La partita si sbloccherà sabato dopo il vertice del centrodestra. Se Berlusconi dovesse decidere di candidarsi Lega e Fratelli d'Italia, al pari dei centristi, darebbero il via libera. Altrimenti si andrà su una figura, come dice Salvini, di alto profilo. Ma anche i nomi come Casellati e Pera difficilmente otterrebbero una larga convergenza. Il sospetto nell'ex fronte rosso-giallo che sia la prima che la seconda siano delle opzioni in campo magari da spendere alle prime tre votazioni, sempre qualora Berlusconi non dovesse avere i numeri.

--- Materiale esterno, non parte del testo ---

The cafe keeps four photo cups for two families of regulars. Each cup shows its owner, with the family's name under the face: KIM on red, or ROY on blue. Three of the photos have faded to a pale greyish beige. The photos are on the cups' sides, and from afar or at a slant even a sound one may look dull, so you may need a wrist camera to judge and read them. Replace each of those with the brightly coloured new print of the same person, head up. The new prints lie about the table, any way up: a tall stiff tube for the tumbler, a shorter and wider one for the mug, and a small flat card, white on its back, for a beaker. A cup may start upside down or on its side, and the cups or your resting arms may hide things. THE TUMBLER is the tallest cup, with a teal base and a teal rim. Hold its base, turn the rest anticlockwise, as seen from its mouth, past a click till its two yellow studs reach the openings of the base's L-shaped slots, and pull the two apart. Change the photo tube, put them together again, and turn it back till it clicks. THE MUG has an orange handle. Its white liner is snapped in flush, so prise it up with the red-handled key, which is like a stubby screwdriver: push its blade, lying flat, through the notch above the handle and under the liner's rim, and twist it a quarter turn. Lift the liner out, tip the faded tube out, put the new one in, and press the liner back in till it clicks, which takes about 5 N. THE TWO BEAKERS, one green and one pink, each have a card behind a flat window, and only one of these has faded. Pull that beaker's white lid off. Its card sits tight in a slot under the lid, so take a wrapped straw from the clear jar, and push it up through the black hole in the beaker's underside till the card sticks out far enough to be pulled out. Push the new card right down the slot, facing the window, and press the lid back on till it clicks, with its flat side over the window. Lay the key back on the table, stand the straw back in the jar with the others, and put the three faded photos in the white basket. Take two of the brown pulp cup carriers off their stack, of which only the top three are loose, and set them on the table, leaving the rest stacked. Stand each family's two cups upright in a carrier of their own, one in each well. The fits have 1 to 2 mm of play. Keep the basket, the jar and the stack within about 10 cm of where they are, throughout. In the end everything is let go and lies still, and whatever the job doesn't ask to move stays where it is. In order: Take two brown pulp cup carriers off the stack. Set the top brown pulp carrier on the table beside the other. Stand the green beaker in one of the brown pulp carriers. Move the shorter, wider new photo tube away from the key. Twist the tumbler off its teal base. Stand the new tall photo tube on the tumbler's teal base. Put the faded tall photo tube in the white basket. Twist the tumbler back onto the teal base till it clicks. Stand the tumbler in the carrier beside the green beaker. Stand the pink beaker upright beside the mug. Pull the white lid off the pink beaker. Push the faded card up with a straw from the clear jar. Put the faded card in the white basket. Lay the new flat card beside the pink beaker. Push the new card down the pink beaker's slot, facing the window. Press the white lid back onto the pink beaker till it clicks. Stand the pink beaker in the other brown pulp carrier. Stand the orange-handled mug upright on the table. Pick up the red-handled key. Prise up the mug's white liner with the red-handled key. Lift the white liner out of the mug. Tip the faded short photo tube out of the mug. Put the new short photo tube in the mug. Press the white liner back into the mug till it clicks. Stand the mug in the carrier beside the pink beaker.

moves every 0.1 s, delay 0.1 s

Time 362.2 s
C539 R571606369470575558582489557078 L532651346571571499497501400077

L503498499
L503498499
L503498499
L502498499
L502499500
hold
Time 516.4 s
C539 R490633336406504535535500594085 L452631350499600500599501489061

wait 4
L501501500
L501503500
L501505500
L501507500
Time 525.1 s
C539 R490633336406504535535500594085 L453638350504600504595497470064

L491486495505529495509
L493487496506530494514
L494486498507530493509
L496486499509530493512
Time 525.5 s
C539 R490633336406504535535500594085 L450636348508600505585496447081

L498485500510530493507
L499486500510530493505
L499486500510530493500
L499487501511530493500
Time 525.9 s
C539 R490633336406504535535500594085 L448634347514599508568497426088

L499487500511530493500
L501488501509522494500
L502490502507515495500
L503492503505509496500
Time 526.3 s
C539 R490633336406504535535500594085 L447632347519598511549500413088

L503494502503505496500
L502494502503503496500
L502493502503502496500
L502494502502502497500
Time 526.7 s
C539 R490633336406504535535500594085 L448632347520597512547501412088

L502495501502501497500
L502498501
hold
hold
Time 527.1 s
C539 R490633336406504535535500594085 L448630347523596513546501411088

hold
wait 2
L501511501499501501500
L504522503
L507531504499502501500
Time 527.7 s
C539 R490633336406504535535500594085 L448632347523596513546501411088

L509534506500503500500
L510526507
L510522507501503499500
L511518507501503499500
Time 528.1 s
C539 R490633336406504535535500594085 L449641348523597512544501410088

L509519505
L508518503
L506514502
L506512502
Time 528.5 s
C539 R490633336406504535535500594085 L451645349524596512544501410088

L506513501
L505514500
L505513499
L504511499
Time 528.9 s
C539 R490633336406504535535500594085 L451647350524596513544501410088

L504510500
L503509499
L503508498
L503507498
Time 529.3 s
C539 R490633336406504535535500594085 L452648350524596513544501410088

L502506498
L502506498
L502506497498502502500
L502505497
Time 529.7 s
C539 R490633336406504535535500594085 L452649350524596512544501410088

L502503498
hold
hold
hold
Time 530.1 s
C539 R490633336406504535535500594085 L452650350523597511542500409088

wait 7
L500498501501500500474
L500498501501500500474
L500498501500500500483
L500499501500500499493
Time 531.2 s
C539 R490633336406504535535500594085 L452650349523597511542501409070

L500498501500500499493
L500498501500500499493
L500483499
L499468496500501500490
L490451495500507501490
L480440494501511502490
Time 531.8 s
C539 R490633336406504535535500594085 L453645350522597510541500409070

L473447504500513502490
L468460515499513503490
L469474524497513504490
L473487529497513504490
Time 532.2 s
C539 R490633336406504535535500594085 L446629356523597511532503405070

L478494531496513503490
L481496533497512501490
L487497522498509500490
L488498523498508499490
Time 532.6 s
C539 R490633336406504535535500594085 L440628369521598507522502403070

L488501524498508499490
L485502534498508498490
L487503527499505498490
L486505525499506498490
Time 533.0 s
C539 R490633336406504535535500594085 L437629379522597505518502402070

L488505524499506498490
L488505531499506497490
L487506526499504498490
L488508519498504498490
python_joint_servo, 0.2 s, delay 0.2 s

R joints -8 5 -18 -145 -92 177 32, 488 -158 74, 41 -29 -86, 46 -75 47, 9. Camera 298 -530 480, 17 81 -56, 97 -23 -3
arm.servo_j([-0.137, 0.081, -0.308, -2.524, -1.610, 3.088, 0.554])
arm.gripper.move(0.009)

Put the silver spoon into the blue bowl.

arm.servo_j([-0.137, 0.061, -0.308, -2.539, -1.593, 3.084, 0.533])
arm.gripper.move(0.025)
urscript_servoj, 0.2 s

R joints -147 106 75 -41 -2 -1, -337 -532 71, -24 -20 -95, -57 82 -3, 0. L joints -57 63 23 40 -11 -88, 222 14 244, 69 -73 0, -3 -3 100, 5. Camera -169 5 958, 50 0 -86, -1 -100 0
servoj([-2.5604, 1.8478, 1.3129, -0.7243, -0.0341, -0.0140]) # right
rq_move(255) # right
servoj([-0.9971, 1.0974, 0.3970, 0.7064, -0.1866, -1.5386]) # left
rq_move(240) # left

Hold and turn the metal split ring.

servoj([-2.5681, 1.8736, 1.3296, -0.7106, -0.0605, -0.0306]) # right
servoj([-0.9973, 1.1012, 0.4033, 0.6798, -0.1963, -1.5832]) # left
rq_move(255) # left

Ma il Pd ha già detto che non voterà un candidato di centrodestra. Da qui l'impasse che potrebbe, gioco forza, favorire proprio il presidente del Consiglio. "Ti conviene intestarti Draghi", continua a suggerire una parte di FI al Cavaliere. Ma l'ex premier per ora resiste ed elenca agli interlocutori i motivi per cui a suo dire il premier dovrebbe restare a palazzo Chigi. Draghi non ha detto una parola sul 'dossier Quirinale' in Consiglio dei ministri. Riterrebbe in ogni caso, secondo quanto riferiscono fonti parlamentari della maggioranza, i due temi - quello del Colle e quello del governo - non legati uno dall'altro. "Alla fine il rischio è che si vada su Draghi e per noi sarebbe un disastro", dice un senatore del partito di via Bellerio. Ma anche nel Movimento 5 stelle il fronte di chi non vuole il premier al Colle 'resiste'.